TO DATE OR NOT TO DATE

Jude, Michael and I spent the wee hours of this morning discussing the dating phenomenon. Here are some conclusions that I made from the debate:

  1. "Dating" is, in effect both culturally American and cosmopolitan. It is neither part of British national or regional culture, and therefore all discussion herein is probably obsolete.

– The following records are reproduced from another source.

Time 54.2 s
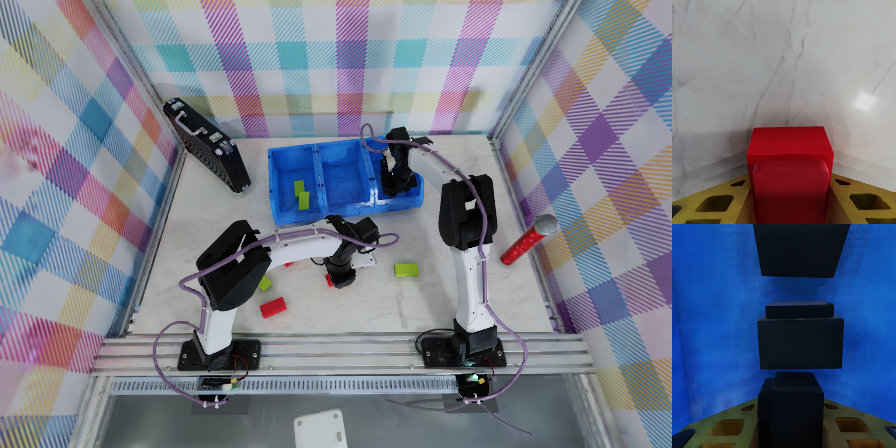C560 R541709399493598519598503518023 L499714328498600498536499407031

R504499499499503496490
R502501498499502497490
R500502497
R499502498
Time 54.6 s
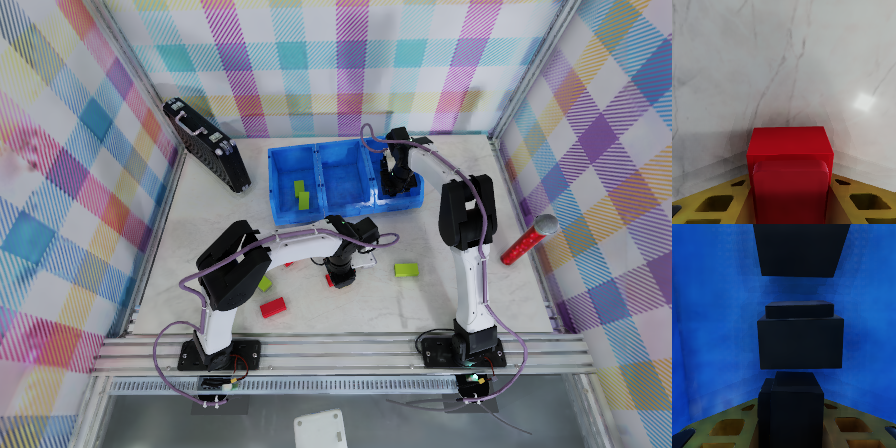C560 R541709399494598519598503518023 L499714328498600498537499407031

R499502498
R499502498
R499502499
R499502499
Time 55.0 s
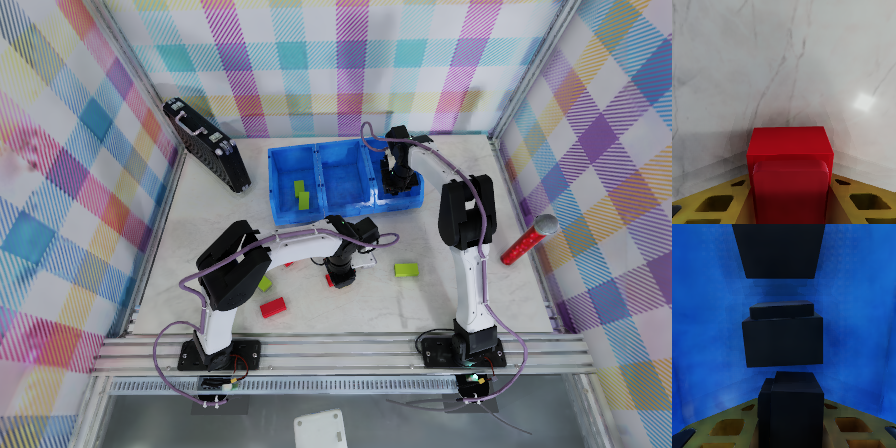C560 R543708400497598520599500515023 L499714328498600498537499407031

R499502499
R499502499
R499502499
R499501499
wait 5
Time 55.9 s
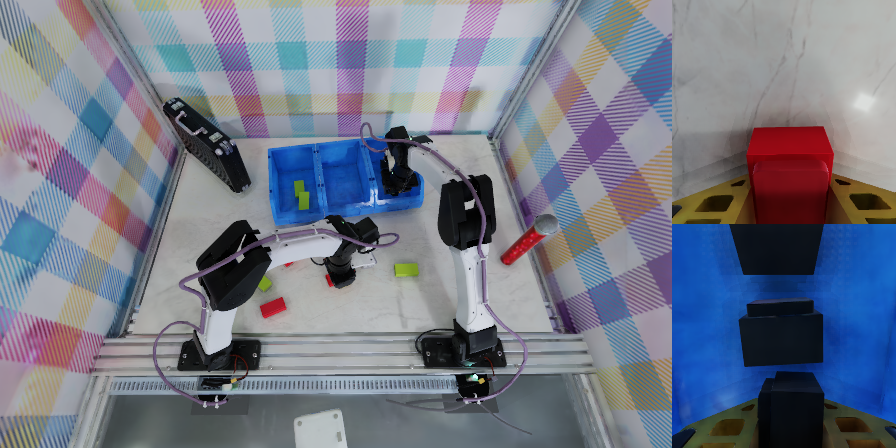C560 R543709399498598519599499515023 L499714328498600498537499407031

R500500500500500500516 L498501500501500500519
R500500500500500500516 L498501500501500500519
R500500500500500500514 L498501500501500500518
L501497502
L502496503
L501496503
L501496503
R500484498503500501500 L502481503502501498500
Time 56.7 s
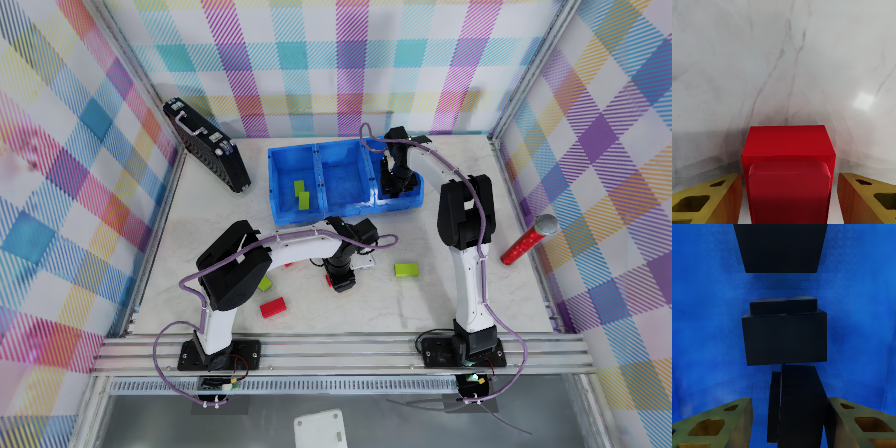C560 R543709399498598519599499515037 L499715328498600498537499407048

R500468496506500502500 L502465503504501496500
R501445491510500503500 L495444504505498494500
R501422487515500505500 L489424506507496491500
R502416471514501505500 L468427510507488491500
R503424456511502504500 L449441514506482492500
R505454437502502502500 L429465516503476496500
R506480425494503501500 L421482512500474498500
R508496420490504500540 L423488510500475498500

UNLESS any of us do move to London (or better still, New York) and live an executive "Sex and the City" lifestyle, in which case we will helpfully find ourselves highly opinionated on this topic.
  2. Being highly opinionated on the topic of "dating", or relationships come to think of it, does in no way help you in the field of "dating" or relationships.
    Having an opinion on the rest of the world's "dating"/relationship problems does, however, allow you to feel comforted/superior about the fact that you are neither "dating" nor in a relationship.
  3. All Singletons that live in areas that fall under the '2005-As-Specified-by-Kate-Legalized-Dating-Zones' (i.e. the entirity of North America and big cosmopolitan cities outside the US like London), must follow the codes and practices of the Dating Zones to ensure effective non-verbal communication with the opposite sex- For example: Expect that a "date" means very little (as Jude pointed out this will only be a struggle for girls) - it may not lead to a second date and does not mean that a guy is definately interested in "going out" long-term. All parties have the right to suspend all communication with "date" after said "date" for any unspecicified reason with little or no explanation at any time.
  4. All Singletons that live outside the areas that fall under the '2005-As-Specified-by-Kate-Legalized-Dating-Zones' (eg. us) must follow a separate set of cultural-social-guidelines. These include: At a pre-relationship level, the male will have two options: either to just immediately show the female he has feelings for her (a verbal confession or kiss will do it) OR to ask her out somewhere where they can spend time alone getting to know each other. [NB>The inability at this point to use the term "date" or "dating" in these zones: Replace with "go out to..." , "go out with" or "going out". This will, inevitably, lead to confusion, as the term "going out" has multiple meanings.] At this point the girl has to become detective and deduce whether the invitation has romantic or platonic suggestion behind it. She must then make her decision on whether to attend based on this deduction, and if she is not interested in said male, find an excuse to either not go or go along with a babble of girlfriends. This will probably lead to further confusion- whilst girls are relatively good detectives (her hunch on his intentions were probably correct), boys are not... and her excuses will probably not deter him from further efforts. In contrast to those "dating" within the Zones, it is UNACCEPTABLE for these Singletons to cut off communication without explanation at any point. This is chiefly because such is the muddy nature of this communication-system that whilst one party may see themselves as flippantly experimenting with a platonic friend as to the nature of their relationship, the other party is all too likely to be under the belief that they are soul-mates finally brought together and soon to be married. So, as Jude puts it, "finishing well" is essential.
  5. "Dating" and "Going out" can be both mutually benefial or mutually destructive and should be handled with caution. Here endeth my lesson.

4 Comments:

Blogger Jude said...

wow.. you make it sound so much more profound than it really was.. I just remember ranting!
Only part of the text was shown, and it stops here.